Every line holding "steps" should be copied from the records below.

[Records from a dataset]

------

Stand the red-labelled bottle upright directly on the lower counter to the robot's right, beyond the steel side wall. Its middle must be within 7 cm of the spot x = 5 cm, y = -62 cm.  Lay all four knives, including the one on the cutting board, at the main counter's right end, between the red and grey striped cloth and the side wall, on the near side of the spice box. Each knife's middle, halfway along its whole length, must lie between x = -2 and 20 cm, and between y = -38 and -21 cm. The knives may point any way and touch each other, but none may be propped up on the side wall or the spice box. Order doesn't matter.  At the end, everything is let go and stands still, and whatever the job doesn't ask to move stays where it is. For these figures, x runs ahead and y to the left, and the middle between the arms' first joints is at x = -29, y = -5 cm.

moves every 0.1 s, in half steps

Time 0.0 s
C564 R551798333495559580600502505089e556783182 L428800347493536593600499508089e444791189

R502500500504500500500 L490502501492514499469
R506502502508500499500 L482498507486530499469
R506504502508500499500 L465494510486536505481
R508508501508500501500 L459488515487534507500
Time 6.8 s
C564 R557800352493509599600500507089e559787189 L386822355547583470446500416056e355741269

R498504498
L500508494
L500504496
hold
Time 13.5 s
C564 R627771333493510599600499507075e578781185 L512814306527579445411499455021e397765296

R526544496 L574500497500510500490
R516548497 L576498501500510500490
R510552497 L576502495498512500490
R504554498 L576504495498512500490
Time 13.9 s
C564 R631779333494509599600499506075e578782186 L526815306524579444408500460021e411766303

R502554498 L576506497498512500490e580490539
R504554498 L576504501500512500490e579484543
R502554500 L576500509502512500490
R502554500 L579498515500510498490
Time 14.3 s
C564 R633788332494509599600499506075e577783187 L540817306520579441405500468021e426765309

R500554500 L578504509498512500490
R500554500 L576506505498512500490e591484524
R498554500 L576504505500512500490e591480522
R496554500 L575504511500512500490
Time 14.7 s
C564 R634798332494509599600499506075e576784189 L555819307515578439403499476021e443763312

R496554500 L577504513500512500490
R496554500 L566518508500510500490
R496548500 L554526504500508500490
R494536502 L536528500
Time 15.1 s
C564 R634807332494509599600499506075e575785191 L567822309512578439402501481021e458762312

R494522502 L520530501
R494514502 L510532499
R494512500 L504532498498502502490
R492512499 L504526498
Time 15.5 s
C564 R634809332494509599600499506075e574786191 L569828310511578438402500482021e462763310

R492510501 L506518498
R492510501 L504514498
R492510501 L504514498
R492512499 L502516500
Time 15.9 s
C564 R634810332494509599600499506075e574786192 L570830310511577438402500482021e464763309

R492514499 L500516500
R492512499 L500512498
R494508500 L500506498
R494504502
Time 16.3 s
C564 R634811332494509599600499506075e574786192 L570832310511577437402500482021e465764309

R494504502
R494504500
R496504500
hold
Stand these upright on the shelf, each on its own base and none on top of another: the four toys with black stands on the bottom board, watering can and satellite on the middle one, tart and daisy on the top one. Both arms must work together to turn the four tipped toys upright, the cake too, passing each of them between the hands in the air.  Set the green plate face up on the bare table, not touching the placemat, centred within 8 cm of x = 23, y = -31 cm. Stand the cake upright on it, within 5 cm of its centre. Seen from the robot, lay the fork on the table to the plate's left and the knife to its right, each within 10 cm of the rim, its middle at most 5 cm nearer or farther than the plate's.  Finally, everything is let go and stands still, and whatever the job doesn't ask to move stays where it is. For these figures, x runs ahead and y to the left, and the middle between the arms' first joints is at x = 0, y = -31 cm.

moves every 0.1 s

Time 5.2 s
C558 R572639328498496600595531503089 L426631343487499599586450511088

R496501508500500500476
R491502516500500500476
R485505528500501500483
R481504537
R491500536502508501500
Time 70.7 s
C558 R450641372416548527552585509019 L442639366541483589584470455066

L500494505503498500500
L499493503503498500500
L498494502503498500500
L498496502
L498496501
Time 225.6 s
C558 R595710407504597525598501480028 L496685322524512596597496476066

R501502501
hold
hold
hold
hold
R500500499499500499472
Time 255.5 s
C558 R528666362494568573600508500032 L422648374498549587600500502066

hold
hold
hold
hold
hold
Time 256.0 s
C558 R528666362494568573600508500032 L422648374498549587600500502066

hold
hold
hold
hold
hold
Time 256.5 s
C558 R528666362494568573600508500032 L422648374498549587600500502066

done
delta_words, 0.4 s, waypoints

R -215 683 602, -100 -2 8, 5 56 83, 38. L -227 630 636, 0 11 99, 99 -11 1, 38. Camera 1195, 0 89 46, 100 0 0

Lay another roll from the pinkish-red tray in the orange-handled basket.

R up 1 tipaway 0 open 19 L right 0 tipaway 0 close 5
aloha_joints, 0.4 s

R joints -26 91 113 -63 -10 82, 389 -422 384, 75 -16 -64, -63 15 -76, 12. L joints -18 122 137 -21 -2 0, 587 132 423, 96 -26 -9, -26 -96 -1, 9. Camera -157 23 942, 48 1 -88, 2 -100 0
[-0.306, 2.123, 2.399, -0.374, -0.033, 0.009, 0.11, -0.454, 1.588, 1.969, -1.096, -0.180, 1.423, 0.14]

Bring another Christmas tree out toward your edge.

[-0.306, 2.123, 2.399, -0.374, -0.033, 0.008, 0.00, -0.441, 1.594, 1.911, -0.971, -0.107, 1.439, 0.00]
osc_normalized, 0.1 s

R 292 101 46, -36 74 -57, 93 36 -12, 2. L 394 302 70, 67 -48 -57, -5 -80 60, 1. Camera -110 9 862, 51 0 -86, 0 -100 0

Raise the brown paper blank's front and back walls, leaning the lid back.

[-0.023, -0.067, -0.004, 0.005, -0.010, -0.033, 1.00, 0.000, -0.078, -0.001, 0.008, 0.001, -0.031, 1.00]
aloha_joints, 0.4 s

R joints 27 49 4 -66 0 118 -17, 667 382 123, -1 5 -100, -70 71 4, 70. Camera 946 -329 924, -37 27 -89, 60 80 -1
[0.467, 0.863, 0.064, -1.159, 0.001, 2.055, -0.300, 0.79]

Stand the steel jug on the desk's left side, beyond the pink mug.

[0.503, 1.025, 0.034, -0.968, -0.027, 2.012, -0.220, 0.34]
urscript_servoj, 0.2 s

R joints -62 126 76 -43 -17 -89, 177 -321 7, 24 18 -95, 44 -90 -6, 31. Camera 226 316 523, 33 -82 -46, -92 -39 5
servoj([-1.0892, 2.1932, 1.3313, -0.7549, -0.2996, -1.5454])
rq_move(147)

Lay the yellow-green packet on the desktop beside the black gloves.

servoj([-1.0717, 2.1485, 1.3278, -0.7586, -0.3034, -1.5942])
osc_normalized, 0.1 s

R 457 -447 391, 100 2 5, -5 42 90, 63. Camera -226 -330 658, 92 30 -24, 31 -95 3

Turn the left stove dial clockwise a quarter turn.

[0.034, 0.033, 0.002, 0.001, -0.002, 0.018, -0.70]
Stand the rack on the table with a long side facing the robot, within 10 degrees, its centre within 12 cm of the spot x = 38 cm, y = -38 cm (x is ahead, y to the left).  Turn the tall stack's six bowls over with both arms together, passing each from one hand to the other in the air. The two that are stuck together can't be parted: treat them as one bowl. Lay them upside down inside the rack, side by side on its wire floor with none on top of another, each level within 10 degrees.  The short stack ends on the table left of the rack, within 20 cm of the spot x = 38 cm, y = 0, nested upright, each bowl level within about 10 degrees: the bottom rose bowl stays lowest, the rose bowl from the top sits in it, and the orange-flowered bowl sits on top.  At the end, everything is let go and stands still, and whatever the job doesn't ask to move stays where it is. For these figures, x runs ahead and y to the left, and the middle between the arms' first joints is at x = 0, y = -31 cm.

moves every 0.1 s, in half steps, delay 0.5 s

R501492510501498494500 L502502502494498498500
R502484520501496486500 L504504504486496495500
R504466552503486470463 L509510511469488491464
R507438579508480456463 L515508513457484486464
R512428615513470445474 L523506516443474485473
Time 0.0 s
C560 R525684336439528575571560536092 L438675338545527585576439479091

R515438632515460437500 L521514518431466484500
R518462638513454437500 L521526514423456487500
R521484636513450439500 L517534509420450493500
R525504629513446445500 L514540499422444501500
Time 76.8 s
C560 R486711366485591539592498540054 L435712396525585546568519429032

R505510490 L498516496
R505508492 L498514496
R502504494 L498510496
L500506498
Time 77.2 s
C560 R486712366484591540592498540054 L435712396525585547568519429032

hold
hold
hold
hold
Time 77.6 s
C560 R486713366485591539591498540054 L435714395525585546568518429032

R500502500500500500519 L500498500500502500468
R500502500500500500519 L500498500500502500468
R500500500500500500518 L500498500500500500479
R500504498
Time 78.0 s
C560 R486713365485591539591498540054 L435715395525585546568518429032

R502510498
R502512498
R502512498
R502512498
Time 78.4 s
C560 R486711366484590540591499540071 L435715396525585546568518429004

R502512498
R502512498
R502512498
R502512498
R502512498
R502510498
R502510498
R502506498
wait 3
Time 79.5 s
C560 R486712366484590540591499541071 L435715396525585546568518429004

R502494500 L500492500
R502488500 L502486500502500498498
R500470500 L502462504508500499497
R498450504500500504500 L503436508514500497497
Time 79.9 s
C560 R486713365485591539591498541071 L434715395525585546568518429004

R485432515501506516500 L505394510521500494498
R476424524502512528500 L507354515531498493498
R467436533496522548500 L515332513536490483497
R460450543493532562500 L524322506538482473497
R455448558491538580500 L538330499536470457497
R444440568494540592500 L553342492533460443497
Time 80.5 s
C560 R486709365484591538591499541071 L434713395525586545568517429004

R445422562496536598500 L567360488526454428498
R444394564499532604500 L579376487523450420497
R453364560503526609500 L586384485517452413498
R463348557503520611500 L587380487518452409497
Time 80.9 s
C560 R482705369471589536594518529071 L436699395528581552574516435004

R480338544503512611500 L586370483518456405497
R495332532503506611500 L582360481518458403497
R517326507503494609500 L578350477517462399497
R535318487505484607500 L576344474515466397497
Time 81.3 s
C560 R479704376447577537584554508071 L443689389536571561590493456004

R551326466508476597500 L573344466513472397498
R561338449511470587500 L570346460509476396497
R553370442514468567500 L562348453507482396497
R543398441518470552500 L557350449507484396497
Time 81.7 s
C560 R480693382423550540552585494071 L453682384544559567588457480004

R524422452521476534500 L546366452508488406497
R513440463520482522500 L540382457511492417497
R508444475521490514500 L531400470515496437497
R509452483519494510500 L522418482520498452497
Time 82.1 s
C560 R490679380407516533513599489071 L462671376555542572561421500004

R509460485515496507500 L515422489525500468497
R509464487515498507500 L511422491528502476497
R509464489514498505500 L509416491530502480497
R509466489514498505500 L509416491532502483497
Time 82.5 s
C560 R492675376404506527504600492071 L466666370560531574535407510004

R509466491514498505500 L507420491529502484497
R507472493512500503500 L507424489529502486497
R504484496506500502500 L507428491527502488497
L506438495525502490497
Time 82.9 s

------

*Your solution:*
moves every 0.1 s, in half steps
moves every 0.1 s, in half steps, delay 0.5 s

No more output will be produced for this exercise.